Décès du frère Jean-Pierre, le dernier moine de Tibhirine
Cyprien Viet - Cité du Vatican
Il était, depuis le décès du frère Amédée en 2008, le dernier survivant de la communauté de Tibhirine: le frère Jean-Pierre Schumacher s'est éteint ce dimanche 21 novembre 2021, à l'âge de 97 ans, a fait savoir le père Jean-Marie Lassausse, prêtre de la Mission de France qui avait animé le prieuré après le départ des trappistes.
Né le 15 février 1924 en Lorraine, Jean-Pierre Schumacher avait été un «malgré-nous», l'un des jeunes Alsaciens et Lorrains enrôlés de force dans la Wehrmacht. Il échappera néanmoins à l'envoi sur le front de l'Est grâce à un certificat médical faisant état d'une tuberculose.

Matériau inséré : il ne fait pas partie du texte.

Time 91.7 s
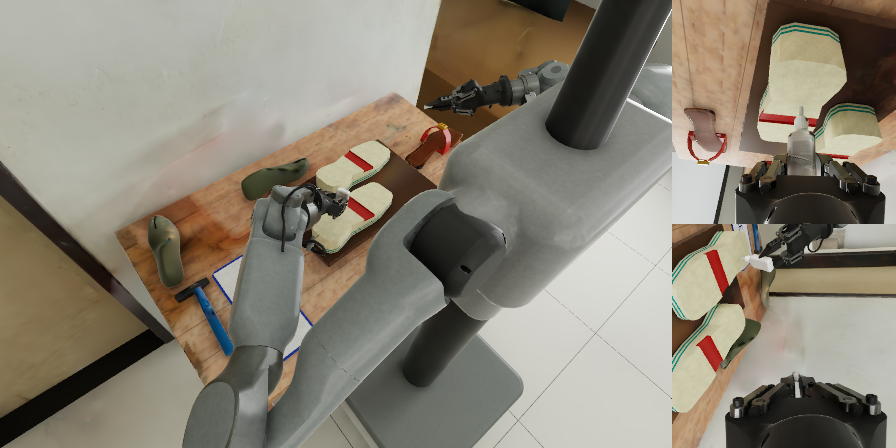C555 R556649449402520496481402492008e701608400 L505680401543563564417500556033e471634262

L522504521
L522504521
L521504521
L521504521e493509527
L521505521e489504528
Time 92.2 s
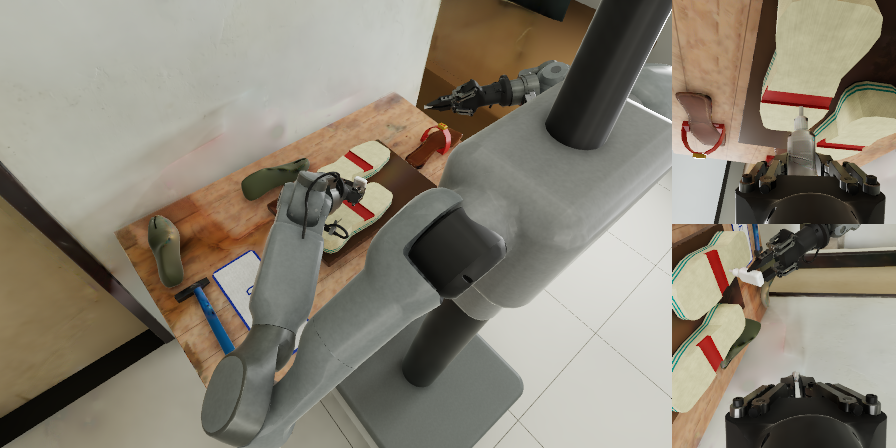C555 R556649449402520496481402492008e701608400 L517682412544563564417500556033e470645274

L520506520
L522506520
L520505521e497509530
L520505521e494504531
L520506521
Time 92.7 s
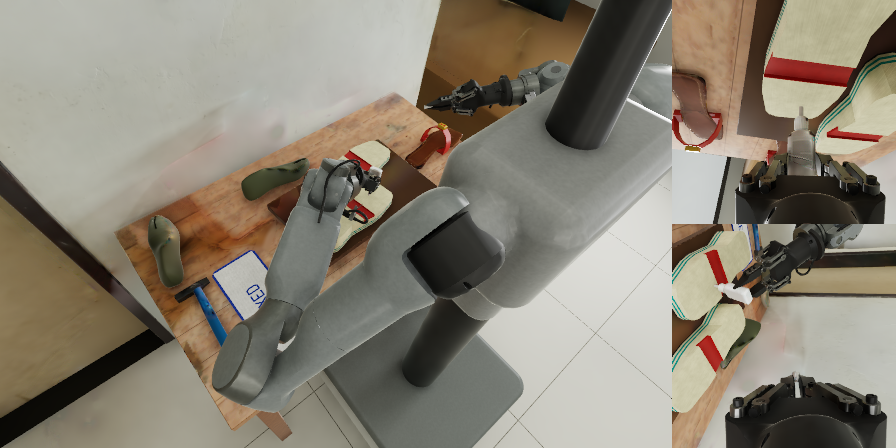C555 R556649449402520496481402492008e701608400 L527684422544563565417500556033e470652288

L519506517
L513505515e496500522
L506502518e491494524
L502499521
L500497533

Il s'engage dans la vie religieuse après la guerre. Formé par les pères maristes et ordonné prêtre en 1953, il rejoint quelques années plus tard le monastère de Timadeuc en Bretagne. Face aux difficultés vécues par la communauté des moines trappistes de Tibhirine dans une Algérie alors indépendante depuis deux ans, il y est envoyé en 1964 avec deux autres moines de Timadeuc, à la demande du cardinal Duval, l'archevêque d'Alger. Il y demeurera plus de 30 ans, apportant le témoignage de l'Évangile dans une terre majoritairement musulmane, qui sera déchirée par la guerre des années 1990.
Le drame de 1996 et la poursuite du témoignage
Cette discrète communauté, rayonnante et bien intégrée dans la population locale, se trouve décimée par l'enlèvement de sept moines, parmi lesquels le prieur, frère Christian de Chergé, dans la nuit du 26 au 27 mars 1996. L'annonce de leur exécution par un communiqué attribué au Groupe Islamique Armé (GIA), le 21 mai suivant, reste entourée de zones d'ombre.
Deux frères de la communauté parvinrent à échapper à la rafle. Frère Amédée et frère Jean-Pierre ont ensuite fait vivre l'esprit de Tibhirine à Midelt, au Maroc, recevant de nombreux pèlerins attachés au dialogue interreligieux et au témoignage de l'espérance chrétienne en terre majoritairement musulmane.
Les sept moines exécutés en 1996 ont été béatifiés le 8 décembre 2018 à Oran, ensemble avec 12 autres religieux martyrs de la guerre civile algérienne. Le frère Jean-Pierre, alors âgé de 94 ans, avait pu assister à la cérémonie.
Le 31 mars 2019, le Pape François l'avait embrassé avec une grande émotion lors de sa visite au Maroc.
(vers 14'50 dans la vidéo)
Un homme «simple et fraternel»
Les hommages au frère Jean-Pierre Schumacher se multiplient ces jours-ci sur les réseaux. Le père Daniel Nourissat, vicaire de la Cathédrale Saint-Pierre de Rabat, a ainsi salué via l'AFP, dimanche, la mémoire d'un «homme simple et fraternel qui savait que sa mission était de témoigner de ce qu’il a vécu à Tibhirine».
Le père Hugues de Woillemont, Secrétaire général de la Conférence des évêques de France a de son coté reaffirmé sur Twitter la proximité de l'Eglise de France «avec tous les témoins d’Algérie et [de] l’église du diocèse de Rabat.»
Enfin, le ministre de l'Intérieur Gérald Darmanin a exprimé ses «Pensées pour ses proches, pour ceux de ses frères trappistes assassinés en 1995 dans les montagnes d’Algérie et que nous n'oublions pas, ainsi que pour tous les catholiques.», dans la matinée du 22 novembre.